Perché no, Gianfranco? Una domanda piccola, ma meriterebbe risposta enorme. Sai, quando hai una possibilità per far valere la tua ragione di vita, non puoi tirarti indietro. A The Voice non c’era limite di età, nessuno sapeva chi fossi. Avevo il “dovere” di buttarmi nella mischia…
Come sei arrivato a The Voice?
Ho portato ai provini 5 brani in italiano e 5 in inglese. Ho raccontato in maniera informale quello che era il mio mondo musicale, cosa mi piace, cosa canto… “Master Blaster” era tra i tre brani che speravo di poter cantare. Poi, a ruota, “It’s a man’s world” (quella che poi è toccata a Savio Vurchio) e “A real mother for ya” di Johnny Guitar Watson. Sarebbe stato fantastico fare questa qui!
Che sfida con Savio!
Sfida difficile, credimi: un vero “inferno”, eravamo dispiaciuti di doverci scontrare: come si dice dalle mie parti “mangiavamo la stessa pasta”, inoltre siamo coetanei, entrambi pugliesi. Abbiamo legato molto, ma il gioco è quello, c’è poco da fare a quel punto…
Perché hai scelto Pelù come coach?
Non ho avuto dubbi: ero e resto convinto. Ti confesso che pensavo non si girassero.
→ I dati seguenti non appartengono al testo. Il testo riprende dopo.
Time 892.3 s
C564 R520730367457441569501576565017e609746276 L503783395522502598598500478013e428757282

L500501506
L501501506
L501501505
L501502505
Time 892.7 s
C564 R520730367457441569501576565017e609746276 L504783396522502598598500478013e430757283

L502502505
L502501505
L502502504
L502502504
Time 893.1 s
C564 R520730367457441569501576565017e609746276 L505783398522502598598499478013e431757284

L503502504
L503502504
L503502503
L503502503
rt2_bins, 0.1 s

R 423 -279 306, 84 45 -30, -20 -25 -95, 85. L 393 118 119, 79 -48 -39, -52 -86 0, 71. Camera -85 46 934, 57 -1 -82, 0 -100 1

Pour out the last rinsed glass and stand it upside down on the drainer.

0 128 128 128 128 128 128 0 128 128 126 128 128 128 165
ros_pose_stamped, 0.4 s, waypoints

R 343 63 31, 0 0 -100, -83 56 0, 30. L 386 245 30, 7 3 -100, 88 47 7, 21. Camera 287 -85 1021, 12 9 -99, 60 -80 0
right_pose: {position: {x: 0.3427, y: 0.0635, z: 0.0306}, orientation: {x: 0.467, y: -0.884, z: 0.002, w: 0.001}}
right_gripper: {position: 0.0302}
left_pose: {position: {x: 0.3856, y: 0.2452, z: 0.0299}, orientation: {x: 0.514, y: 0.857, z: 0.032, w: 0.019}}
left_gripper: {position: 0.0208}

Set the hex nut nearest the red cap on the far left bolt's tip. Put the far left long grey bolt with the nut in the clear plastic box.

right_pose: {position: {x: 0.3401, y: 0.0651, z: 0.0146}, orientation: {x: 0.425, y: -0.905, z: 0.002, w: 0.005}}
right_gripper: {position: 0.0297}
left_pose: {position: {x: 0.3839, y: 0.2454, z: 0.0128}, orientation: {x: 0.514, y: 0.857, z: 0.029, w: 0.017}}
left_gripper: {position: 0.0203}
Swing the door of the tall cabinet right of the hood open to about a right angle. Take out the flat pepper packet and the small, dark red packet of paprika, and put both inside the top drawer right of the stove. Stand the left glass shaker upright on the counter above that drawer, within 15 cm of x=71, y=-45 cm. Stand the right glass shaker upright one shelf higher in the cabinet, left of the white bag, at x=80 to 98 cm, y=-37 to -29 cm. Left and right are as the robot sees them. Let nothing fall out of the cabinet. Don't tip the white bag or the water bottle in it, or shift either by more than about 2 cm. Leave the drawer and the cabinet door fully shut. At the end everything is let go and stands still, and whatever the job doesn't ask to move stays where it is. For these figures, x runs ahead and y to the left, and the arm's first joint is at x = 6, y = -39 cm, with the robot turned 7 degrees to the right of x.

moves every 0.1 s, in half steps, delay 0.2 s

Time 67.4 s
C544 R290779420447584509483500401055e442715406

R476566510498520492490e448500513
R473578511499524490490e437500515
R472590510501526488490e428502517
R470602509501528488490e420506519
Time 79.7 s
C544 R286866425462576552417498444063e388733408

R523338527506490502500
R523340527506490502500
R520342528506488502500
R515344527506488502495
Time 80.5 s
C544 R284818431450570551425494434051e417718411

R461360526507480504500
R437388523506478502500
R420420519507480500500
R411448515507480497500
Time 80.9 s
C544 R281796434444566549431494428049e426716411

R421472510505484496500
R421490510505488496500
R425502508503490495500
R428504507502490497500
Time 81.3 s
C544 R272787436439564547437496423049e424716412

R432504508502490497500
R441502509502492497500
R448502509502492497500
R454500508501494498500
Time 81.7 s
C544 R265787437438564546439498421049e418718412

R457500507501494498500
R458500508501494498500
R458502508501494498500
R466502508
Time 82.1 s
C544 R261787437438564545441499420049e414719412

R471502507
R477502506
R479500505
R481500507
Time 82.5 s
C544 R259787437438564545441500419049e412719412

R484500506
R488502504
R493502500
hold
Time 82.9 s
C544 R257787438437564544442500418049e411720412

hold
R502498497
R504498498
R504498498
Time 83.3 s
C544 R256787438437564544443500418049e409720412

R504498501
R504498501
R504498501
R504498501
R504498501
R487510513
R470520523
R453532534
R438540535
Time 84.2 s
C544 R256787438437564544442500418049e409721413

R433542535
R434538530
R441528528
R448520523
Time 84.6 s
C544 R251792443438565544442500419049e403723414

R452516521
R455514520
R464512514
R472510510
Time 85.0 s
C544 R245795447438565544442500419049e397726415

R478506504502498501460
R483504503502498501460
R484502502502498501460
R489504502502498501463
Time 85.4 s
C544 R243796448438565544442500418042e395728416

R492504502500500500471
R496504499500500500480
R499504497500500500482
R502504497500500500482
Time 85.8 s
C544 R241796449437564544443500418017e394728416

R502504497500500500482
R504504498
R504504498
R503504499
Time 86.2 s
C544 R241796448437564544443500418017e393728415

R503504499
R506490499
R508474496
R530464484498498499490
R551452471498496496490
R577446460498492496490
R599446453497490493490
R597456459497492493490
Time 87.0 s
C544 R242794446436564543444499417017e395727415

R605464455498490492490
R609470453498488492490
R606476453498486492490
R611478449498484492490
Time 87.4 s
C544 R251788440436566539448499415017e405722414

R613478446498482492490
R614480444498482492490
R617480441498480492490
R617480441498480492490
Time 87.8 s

Nei giorni che hanno preceduto le Blind Audition continuavo a dirmi: “Perché ci vado a questo punto della mia vita? Chi me lo fa fare?“. Avevo già deciso di andare col primo che si fosse girato. E’ vero che con Noemi esistono punti di contatto, musicalmente parlando, ma Piero è un artista validissimo, che conosce la musica a 360°, non solo il rock. Siamo diversi come stile, ma con uno come lui si potrebbe fare qualsiasi cosa.
Andiamo un po’ indietro: se ti dico Epic Records che mi rispondi…?
E’ passato qualche annetto, mi fai ricordare che sto un po’ avanti con gli anni! La Epic era la casa discografica di Michael Jackson, a un certo punto decise di portare negli Stati Uniti la nostra “Found Love”. Sai, all’epoca il vinile girava da matti, lo suonavano dj come David Morales. Tutti pensavano fossi americano: una cosa pazzesca, io sono di Gioia del Colle! Questa cosa è stata anche la mia “croce”: reggere la botta del successo non è mai facile, dopotutto non ero un vero cantante, sto cominciando adesso a farlo in maniera un po’ più seria…
Sanremo 2004, cosa ricordi?
Credo arrivai terz’ultimo. Ma ricordo momenti bellissimi, Tony Renis gentile e disponibile con me, così come con tutti gli altri. Se ci fossero state le major probabilmente non ci sarebbe stato posto per uno come me. Il Festival aveva e avrà sempre un sapore particolare: quest’anno l’ho seguito e ho notato una forte crescita: ok le polemiche, ma la musica resta protagonista, inutile negarlo.
Chi ti è piaciuto a The Voice?
Impossibile fare dei nomi, anche perché rischierei di dimenticare qualcuno e sarebbe un peccato. Una cosa posso dirtela: sono rimasto impressionato dai giovanissimi, ho sentito due o tre sotto i vent’anni che mi hanno lasciato senza parole. Altro che acerbi o inesperti, non sai quante voci interessanti ci siano in giro, talenti naturali che avrebbero solo bisogno di un po’ di fiducia…
Ho visto che hai preso confidenza con i social network ultimamente…
Adesso c’è molto traffico sulle mie pagine, è naturale. Ma io odiavo Facebook e una cosa adesso non mi è andata giù: ho scritto belle parole su Savio, è stato un grande avversario, ma i “puristi” hanno dimostrato di non apprezzare la mia interpretazione, il mio modo di muovermi sul palcoscenico. Ho letto frasi del tipo: “Se anche Savio avesse avuto un manager, o la giusta raccomandazione, magari sarebbe passato lui…“. Questo non lo accetto, io non ho mai avuto un manager! Se ce l’avessi avuto, ora chissà dove sarei… Invece sono arrivato qui come un numero, come tutti gli altri. Se ne dicono tante sui social, spesso si parla a sproposito, senza conoscere le cose reali.
Chiusura classica: progetti per il futuro?
Ho il computer stracolmo di demo che non so dove andranno a finire. The Voice mi ha spinto a mettermi in gioco con un disco nuovo, ammesso che qualcuno lo voglia! Ho provinato tanti brani in inglese: non sono mai stato un grande autore di testi, le mie cose italiane non hanno avuto fortuna in tutti questi anni. Torno a mettermi in gioco in un’altra lingua, ma la musica è sempre quella, la musica è la mia ragione di vita.